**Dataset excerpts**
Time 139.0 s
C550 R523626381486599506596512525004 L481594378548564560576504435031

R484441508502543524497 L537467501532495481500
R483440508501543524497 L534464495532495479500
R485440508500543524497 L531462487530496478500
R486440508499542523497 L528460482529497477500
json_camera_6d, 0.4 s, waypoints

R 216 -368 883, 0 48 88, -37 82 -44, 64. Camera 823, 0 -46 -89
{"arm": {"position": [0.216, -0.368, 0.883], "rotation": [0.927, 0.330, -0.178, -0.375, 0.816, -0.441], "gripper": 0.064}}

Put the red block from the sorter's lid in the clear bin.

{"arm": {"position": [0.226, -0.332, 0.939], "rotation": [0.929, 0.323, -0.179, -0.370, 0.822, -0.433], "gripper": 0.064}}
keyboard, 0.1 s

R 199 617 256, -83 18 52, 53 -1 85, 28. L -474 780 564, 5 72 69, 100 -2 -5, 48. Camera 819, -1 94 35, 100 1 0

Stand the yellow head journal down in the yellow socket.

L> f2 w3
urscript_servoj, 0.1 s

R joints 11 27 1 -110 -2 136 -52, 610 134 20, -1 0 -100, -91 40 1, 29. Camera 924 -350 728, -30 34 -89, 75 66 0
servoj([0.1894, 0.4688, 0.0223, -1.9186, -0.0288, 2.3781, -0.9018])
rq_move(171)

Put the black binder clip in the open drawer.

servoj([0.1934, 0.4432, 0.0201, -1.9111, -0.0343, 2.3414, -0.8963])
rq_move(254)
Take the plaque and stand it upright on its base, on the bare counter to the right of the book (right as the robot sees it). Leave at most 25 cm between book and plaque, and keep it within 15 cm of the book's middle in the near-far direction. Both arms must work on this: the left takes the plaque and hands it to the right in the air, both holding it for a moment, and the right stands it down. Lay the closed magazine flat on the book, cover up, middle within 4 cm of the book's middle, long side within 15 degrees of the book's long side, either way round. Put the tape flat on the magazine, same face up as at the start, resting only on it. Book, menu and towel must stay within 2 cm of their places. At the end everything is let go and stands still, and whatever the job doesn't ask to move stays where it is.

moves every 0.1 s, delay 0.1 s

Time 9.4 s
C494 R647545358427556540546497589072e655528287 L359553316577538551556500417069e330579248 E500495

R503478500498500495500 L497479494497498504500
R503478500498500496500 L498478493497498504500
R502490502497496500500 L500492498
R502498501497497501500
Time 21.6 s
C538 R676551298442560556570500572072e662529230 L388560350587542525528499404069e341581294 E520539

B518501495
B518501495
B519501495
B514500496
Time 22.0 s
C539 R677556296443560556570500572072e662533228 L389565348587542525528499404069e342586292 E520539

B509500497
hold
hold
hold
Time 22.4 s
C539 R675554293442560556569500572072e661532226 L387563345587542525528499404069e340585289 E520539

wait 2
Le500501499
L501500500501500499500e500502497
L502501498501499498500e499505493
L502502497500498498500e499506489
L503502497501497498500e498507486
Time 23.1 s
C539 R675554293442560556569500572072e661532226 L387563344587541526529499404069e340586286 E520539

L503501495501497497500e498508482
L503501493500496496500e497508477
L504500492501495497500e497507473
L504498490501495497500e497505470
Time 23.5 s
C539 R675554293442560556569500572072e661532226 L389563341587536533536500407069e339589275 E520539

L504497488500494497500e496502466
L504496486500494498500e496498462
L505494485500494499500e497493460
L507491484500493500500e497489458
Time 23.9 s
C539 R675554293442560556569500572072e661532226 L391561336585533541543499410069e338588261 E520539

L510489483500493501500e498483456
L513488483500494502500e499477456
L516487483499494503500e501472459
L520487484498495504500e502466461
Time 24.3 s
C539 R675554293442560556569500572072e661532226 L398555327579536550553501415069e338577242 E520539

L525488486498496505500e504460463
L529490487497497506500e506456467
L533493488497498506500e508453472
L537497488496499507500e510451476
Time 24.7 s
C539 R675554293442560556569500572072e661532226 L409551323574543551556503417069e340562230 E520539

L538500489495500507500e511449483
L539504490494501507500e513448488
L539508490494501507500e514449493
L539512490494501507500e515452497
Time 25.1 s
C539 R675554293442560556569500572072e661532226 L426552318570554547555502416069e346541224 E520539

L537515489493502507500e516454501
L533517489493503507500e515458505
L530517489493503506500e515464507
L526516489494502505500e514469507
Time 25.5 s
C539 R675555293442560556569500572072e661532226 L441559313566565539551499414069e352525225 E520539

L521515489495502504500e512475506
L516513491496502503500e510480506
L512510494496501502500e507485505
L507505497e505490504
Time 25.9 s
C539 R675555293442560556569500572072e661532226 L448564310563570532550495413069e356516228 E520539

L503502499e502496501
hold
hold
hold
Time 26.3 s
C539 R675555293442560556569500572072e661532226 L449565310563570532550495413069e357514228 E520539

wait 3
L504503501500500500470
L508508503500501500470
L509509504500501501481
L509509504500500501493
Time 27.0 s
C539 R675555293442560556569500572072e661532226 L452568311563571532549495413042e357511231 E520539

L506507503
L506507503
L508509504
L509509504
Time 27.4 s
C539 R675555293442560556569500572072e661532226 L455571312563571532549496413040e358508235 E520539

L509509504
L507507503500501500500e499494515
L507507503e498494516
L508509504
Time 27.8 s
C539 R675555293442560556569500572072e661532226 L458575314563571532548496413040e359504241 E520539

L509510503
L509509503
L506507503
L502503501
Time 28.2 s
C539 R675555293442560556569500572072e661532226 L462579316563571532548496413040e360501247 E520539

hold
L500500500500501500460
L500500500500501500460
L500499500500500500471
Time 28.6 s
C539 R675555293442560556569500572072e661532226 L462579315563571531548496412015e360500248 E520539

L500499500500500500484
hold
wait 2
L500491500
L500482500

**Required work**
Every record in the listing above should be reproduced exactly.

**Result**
Time 139.0 s
C550 R523626381486599506596512525004 L481594378548564560576504435031

R484441508502543524497 L537467501532495481500
R483440508501543524497 L534464495532495479500
R485440508500543524497 L531462487530496478500
R486440508499542523497 L528460482529497477500
json_camera_6d, 0.4 s, waypoints

R 216 -368 883, 0 48 88, -37 82 -44, 64. Camera 823, 0 -46 -89
{"arm": {"position": [0.216, -0.368, 0.883], "rotation": [0.927, 0.330, -0.178, -0.375, 0.816, -0.441], "gripper": 0.064}}

Put the red block from the sorter's lid in the clear bin.

{"arm": {"position": [0.226, -0.332, 0.939], "rotation": [0.929, 0.323, -0.179, -0.370, 0.822, -0.433], "gripper": 0.064}}
keyboard, 0.1 s

R 199 617 256, -83 18 52, 53 -1 85, 28. L -474 780 564, 5 72 69, 100 -2 -5, 48. Camera 819, -1 94 35, 100 1 0

Stand the yellow head journal down in the yellow socket.

L> f2 w3
urscript_servoj, 0.1 s

R joints 11 27 1 -110 -2 136 -52, 610 134 20, -1 0 -100, -91 40 1, 29. Camera 924 -350 728, -30 34 -89, 75 66 0
servoj([0.1894, 0.4688, 0.0223, -1.9186, -0.0288, 2.3781, -0.9018])
rq_move(171)

Put the black binder clip in the open drawer.

servoj([0.1934, 0.4432, 0.0201, -1.9111, -0.0343, 2.3414, -0.8963])
rq_move(254)
Take the plaque and stand it upright on its base, on the bare counter to the right of the book (right as the robot sees it). Leave at most 25 cm between book and plaque, and keep it within 15 cm of the book's middle in the near-far direction. Both arms must work on this: the left takes the plaque and hands it to the right in the air, both holding it for a moment, and the right stands it down. Lay the closed magazine flat on the book, cover up, middle within 4 cm of the book's middle, long side within 15 degrees of the book's long side, either way round. Put the tape flat on the magazine, same face up as at the start, resting only on it. Book, menu and towel must stay within 2 cm of their places. At the end everything is let go and stands still, and whatever the job doesn't ask to move stays where it is.

moves every 0.1 s, delay 0.1 s

Time 9.4 s
C494 R647545358427556540546497589072e655528287 L359553316577538551556500417069e330579248 E500495

R503478500498500495500 L497479494497498504500
R503478500498500496500 L498478493497498504500
R502490502497496500500 L500492498
R502498501497497501500
Time 21.6 s
C538 R676551298442560556570500572072e662529230 L388560350587542525528499404069e341581294 E520539

B518501495
B518501495
B519501495
B514500496
Time 22.0 s
C539 R677556296443560556570500572072e662533228 L389565348587542525528499404069e342586292 E520539

B509500497
hold
hold
hold
Time 22.4 s
C539 R675554293442560556569500572072e661532226 L387563345587542525528499404069e340585289 E520539

wait 2
Le500501499
L501500500501500499500e500502497
L502501498501499498500e499505493
L502502497500498498500e499506489
L503502497501497498500e498507486
Time 23.1 s
C539 R675554293442560556569500572072e661532226 L387563344587541526529499404069e340586286 E520539

L503501495501497497500e498508482
L503501493500496496500e497508477
L504500492501495497500e497507473
L504498490501495497500e497505470
Time 23.5 s
C539 R675554293442560556569500572072e661532226 L389563341587536533536500407069e339589275 E520539

L504497488500494497500e496502466
L504496486500494498500e496498462
L505494485500494499500e497493460
L507491484500493500500e497489458
Time 23.9 s
C539 R675554293442560556569500572072e661532226 L391561336585533541543499410069e338588261 E520539

L510489483500493501500e498483456
L513488483500494502500e499477456
L516487483499494503500e501472459
L520487484498495504500e502466461
Time 24.3 s
C539 R675554293442560556569500572072e661532226 L398555327579536550553501415069e338577242 E520539

L525488486498496505500e504460463
L529490487497497506500e506456467
L533493488497498506500e508453472
L537497488496499507500e510451476
Time 24.7 s
C539 R675554293442560556569500572072e661532226 L409551323574543551556503417069e340562230 E520539

L538500489495500507500e511449483
L539504490494501507500e513448488
L539508490494501507500e514449493
L539512490494501507500e515452497
Time 25.1 s
C539 R675554293442560556569500572072e661532226 L426552318570554547555502416069e346541224 E520539

L537515489493502507500e516454501
L533517489493503507500e515458505
L530517489493503506500e515464507
L526516489494502505500e514469507
Time 25.5 s
C539 R675555293442560556569500572072e661532226 L441559313566565539551499414069e352525225 E520539

L521515489495502504500e512475506
L516513491496502503500e510480506
L512510494496501502500e507485505
L507505497e505490504
Time 25.9 s
C539 R675555293442560556569500572072e661532226 L448564310563570532550495413069e356516228 E520539

L503502499e502496501
hold
hold
hold
Time 26.3 s
C539 R675555293442560556569500572072e661532226 L449565310563570532550495413069e357514228 E520539

wait 3
L504503501500500500470
L508508503500501500470
L509509504500501501481
L509509504500500501493
Time 27.0 s
C539 R675555293442560556569500572072e661532226 L452568311563571532549495413042e357511231 E520539

L506507503
L506507503
L508509504
L509509504
Time 27.4 s
C539 R675555293442560556569500572072e661532226 L455571312563571532549496413040e358508235 E520539

L509509504
L507507503500501500500e499494515
L507507503e498494516
L508509504
Time 27.8 s
C539 R675555293442560556569500572072e661532226 L458575314563571532548496413040e359504241 E520539

L509510503
L509509503
L506507503
L502503501
Time 28.2 s
C539 R675555293442560556569500572072e661532226 L462579316563571532548496413040e360501247 E520539

hold
L500500500500501500460
L500500500500501500460
L500499500500500500471
Time 28.6 s
C539 R675555293442560556569500572072e661532226 L462579315563571531548496412015e360500248 E520539

L500499500500500500484
hold
wait 2
L500491500
L500482500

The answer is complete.